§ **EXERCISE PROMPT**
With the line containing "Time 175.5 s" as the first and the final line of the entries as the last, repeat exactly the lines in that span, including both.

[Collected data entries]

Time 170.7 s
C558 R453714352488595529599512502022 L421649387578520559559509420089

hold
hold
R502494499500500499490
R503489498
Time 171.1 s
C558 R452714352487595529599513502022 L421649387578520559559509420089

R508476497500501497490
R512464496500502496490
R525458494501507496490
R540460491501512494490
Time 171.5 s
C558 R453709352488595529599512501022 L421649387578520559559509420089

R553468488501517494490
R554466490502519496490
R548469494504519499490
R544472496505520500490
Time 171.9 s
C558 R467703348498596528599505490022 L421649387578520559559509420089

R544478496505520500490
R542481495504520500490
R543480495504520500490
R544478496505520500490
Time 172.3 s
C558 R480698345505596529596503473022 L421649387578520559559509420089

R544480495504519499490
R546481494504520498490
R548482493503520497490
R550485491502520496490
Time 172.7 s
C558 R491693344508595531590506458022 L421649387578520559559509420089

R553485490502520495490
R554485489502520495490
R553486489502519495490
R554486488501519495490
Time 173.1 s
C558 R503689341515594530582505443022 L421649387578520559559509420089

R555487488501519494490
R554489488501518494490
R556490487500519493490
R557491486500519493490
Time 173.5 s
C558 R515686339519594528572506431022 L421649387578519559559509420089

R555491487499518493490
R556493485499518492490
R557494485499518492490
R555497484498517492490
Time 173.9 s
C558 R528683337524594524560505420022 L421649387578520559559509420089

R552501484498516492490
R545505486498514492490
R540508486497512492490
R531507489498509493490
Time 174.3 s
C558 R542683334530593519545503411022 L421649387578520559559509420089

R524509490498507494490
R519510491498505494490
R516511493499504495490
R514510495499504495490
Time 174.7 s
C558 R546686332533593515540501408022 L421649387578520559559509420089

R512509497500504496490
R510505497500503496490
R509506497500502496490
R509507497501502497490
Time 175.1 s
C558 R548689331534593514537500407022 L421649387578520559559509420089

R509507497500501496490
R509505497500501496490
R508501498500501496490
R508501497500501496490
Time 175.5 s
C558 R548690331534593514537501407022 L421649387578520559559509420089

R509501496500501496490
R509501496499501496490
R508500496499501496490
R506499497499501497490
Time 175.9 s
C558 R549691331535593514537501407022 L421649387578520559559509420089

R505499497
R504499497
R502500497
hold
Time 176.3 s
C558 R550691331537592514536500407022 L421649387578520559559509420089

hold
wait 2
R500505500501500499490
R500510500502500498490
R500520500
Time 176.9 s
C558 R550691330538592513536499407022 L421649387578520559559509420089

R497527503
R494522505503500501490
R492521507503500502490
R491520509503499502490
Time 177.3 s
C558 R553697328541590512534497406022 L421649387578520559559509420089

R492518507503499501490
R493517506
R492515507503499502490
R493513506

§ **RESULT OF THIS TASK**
Time 175.5 s
C558 R548690331534593514537501407022 L421649387578520559559509420089

R509501496500501496490
R509501496499501496490
R508500496499501496490
R506499497499501497490
Time 175.9 s
C558 R549691331535593514537501407022 L421649387578520559559509420089

R505499497
R504499497
R502500497
hold
Time 176.3 s
C558 R550691331537592514536500407022 L421649387578520559559509420089

hold
wait 2
R500505500501500499490
R500510500502500498490
R500520500
Time 176.9 s
C558 R550691330538592513536499407022 L421649387578520559559509420089

R497527503
R494522505503500501490
R492521507503500502490
R491520509503499502490
Time 177.3 s
C558 R553697328541590512534497406022 L421649387578520559559509420089

R492518507503499501490
R493517506
R492515507503499502490
R493513506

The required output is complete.